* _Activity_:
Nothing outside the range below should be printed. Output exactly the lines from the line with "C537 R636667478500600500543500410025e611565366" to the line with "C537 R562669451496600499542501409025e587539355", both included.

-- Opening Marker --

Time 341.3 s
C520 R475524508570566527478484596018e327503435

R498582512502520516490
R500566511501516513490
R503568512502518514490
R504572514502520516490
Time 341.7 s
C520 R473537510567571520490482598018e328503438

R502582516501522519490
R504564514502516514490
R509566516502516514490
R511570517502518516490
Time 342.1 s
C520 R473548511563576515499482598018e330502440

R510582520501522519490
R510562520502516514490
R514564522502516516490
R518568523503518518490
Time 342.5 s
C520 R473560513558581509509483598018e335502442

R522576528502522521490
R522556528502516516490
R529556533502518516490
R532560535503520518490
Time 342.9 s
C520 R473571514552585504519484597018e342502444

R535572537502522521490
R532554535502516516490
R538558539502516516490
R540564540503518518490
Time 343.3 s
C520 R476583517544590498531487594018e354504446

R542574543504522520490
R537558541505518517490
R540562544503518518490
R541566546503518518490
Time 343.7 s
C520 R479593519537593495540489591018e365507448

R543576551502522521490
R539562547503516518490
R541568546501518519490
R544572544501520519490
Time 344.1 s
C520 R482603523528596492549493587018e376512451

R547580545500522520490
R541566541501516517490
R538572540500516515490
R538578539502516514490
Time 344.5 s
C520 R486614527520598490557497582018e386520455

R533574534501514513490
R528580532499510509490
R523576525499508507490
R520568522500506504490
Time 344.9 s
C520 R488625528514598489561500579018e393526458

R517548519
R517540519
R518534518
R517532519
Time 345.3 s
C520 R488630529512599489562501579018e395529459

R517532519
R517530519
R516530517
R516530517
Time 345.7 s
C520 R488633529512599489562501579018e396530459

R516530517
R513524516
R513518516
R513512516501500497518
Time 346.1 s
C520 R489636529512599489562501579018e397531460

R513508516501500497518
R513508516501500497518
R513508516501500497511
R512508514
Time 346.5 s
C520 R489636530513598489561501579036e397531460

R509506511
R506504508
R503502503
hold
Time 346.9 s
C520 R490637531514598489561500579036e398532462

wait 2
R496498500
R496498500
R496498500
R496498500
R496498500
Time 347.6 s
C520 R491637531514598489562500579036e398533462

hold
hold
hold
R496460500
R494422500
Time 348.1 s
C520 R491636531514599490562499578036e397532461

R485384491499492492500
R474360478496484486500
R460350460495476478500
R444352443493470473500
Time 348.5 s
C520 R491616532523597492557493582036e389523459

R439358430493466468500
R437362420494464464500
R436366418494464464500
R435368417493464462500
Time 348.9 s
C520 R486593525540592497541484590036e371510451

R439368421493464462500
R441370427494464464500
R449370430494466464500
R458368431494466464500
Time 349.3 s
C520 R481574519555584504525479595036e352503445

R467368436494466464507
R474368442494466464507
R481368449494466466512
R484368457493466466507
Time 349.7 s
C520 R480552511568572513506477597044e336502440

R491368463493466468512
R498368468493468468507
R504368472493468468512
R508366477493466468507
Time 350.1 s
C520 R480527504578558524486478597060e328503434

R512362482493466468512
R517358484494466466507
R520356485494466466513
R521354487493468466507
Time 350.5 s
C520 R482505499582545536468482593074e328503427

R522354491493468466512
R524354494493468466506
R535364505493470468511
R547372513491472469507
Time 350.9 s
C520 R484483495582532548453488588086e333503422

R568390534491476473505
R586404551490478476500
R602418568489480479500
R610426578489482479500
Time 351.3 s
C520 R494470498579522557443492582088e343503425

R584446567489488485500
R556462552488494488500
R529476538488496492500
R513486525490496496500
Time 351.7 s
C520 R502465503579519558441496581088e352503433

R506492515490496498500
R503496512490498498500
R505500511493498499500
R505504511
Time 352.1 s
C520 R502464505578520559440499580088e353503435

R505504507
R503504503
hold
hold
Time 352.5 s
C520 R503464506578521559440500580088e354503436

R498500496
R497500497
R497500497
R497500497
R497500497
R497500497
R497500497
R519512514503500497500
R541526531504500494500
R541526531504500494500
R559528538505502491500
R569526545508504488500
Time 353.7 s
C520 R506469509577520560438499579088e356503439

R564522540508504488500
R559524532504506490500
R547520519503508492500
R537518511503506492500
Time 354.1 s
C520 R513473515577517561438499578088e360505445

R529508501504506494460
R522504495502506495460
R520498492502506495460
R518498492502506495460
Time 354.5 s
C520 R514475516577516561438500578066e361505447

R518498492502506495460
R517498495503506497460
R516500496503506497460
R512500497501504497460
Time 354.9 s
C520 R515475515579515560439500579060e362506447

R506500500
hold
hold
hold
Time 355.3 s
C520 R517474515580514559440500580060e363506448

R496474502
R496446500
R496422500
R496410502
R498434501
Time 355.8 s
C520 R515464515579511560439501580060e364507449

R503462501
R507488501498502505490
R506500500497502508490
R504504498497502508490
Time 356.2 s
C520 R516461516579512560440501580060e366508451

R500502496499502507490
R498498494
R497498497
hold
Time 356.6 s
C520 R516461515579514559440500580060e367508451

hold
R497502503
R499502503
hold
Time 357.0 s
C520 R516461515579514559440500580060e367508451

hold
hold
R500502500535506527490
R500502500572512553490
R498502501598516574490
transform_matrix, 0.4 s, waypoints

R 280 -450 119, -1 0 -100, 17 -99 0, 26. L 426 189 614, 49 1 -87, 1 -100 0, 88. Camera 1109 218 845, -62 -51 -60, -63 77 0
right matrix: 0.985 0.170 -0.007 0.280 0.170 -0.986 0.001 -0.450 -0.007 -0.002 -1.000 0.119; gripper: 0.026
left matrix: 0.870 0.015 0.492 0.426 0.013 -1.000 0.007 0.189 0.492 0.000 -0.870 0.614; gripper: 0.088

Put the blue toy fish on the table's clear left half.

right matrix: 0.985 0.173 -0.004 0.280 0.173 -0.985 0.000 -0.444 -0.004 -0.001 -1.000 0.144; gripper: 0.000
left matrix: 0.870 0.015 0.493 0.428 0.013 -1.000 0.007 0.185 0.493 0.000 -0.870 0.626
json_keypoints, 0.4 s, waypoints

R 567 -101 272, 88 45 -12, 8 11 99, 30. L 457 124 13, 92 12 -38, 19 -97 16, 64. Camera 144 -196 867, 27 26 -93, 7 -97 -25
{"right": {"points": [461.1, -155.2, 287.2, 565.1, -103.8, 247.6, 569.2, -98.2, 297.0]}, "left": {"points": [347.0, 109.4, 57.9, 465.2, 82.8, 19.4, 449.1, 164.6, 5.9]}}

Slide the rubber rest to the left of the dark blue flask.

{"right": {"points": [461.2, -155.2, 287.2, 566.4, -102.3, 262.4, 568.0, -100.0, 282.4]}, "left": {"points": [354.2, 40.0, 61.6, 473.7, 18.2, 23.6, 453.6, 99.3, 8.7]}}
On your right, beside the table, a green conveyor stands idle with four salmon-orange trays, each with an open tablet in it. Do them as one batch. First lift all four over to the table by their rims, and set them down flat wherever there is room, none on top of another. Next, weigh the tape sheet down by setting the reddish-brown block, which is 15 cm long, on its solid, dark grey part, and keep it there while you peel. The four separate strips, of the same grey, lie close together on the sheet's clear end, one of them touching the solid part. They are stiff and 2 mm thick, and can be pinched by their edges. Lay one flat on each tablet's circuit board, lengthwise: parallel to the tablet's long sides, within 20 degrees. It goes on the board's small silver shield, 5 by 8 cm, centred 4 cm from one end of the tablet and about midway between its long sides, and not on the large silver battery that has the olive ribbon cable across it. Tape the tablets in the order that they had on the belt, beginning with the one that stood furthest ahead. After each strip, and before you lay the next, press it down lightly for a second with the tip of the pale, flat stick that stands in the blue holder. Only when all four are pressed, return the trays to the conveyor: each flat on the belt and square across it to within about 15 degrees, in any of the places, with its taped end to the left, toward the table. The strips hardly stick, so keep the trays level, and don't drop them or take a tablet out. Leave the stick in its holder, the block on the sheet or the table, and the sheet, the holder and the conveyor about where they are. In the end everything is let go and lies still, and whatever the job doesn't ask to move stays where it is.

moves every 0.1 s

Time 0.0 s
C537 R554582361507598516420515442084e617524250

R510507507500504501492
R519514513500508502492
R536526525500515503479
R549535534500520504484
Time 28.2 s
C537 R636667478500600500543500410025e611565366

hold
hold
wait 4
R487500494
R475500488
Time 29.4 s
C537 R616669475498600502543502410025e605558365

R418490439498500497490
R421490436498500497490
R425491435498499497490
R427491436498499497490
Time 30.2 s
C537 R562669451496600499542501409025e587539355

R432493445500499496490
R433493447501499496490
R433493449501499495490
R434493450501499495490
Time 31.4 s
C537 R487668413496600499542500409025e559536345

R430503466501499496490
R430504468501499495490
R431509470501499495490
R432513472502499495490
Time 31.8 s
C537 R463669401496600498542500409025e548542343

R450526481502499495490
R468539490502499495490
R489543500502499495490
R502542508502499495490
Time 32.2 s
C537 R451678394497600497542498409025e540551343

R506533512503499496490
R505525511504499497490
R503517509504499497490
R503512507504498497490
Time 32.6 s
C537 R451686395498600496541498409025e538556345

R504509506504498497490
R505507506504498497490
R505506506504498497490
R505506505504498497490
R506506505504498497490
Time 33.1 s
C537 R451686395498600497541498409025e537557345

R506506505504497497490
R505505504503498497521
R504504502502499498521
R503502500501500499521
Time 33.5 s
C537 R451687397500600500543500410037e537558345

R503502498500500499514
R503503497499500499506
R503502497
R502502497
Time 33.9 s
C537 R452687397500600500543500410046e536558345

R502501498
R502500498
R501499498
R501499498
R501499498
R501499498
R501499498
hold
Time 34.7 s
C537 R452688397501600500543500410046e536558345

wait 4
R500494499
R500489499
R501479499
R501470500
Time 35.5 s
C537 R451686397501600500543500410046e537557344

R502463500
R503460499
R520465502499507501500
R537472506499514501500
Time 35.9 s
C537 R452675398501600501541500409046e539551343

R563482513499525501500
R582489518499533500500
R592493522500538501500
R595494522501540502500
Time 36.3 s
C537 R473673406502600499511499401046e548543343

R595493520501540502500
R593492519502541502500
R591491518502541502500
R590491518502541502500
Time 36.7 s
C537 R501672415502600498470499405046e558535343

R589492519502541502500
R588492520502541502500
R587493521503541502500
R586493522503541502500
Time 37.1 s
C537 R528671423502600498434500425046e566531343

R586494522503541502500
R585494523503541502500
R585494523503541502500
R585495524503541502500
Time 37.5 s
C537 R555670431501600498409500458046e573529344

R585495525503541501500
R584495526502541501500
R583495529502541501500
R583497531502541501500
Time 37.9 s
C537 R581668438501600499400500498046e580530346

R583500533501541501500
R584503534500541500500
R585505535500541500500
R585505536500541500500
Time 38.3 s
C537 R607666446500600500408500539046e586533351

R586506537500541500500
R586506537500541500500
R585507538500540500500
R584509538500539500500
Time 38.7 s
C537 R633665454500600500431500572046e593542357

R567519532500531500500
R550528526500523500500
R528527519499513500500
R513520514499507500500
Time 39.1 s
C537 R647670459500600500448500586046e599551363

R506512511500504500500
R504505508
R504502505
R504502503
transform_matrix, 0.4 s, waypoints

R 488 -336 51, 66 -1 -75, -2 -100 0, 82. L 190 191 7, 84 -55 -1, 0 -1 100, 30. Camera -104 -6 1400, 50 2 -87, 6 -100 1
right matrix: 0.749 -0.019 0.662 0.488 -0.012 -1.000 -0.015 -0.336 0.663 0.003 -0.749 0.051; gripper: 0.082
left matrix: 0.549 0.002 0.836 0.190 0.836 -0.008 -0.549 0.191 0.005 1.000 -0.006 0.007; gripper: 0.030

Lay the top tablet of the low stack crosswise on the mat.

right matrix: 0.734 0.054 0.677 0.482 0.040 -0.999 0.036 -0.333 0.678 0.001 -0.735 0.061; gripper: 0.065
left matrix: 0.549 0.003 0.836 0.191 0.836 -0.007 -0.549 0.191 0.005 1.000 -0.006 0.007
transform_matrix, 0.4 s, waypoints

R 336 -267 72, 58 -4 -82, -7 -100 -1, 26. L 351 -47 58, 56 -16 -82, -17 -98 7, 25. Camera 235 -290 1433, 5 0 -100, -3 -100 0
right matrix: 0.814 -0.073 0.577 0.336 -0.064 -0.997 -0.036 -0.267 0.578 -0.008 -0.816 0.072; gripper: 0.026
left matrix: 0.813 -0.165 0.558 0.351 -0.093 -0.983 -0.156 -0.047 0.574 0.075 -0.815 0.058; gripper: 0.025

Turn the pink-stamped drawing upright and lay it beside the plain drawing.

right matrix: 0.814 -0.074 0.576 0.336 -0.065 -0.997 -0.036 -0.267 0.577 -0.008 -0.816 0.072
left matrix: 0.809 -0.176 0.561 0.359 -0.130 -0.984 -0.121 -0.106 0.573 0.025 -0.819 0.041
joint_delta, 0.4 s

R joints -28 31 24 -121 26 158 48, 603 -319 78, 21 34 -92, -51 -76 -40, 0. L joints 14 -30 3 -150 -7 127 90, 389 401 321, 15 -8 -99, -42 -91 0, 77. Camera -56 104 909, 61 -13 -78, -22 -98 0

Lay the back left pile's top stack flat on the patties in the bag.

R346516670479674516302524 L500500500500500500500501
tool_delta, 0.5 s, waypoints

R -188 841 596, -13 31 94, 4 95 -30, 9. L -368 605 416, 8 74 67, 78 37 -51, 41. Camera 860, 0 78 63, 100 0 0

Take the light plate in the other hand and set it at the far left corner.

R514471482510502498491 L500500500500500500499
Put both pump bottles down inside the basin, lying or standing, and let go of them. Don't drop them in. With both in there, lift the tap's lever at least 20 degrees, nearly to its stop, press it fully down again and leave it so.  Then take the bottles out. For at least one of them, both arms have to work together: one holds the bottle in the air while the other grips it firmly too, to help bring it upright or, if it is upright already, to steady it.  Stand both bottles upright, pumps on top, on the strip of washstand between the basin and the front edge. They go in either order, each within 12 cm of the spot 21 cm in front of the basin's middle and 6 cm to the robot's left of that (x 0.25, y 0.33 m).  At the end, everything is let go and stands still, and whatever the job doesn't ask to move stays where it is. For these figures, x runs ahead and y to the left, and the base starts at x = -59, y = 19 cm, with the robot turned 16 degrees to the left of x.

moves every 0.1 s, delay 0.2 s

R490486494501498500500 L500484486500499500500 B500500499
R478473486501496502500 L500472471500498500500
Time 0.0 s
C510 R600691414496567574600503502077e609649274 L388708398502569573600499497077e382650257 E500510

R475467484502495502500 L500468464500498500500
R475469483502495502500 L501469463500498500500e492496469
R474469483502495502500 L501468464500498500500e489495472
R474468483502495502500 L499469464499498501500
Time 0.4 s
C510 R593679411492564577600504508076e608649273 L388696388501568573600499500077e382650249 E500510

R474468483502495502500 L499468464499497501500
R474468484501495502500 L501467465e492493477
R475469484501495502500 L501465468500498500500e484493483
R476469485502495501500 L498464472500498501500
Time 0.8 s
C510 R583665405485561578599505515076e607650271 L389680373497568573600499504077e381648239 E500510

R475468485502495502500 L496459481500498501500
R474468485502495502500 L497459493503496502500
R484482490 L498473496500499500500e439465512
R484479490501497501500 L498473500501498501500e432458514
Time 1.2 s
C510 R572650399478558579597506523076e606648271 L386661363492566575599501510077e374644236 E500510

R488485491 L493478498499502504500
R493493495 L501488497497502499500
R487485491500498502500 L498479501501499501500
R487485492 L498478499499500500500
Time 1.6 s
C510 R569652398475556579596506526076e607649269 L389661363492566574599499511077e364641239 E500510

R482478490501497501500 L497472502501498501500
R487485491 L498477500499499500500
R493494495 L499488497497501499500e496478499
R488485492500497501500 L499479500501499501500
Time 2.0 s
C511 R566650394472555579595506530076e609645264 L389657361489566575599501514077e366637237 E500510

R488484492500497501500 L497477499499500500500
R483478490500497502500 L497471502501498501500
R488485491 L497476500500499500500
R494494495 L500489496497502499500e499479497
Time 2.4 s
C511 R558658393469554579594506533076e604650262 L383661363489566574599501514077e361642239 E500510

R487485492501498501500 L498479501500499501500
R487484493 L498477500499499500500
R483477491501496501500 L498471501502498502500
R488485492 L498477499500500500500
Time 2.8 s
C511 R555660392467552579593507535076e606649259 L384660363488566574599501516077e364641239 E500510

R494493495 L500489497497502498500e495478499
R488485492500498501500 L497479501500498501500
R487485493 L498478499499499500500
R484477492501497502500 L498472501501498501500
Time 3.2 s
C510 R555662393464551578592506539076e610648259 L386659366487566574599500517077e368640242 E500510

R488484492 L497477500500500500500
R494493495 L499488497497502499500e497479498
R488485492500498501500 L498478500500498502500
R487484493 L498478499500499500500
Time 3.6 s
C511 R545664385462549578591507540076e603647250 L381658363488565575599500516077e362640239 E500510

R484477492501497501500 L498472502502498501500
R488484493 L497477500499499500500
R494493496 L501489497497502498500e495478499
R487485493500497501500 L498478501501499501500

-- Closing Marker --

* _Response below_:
C537 R636667478500600500543500410025e611565366

hold
hold
wait 4
R487500494
R475500488
Time 29.4 s
C537 R616669475498600502543502410025e605558365

R418490439498500497490
R421490436498500497490
R425491435498499497490
R427491436498499497490
Time 30.2 s
C537 R562669451496600499542501409025e587539355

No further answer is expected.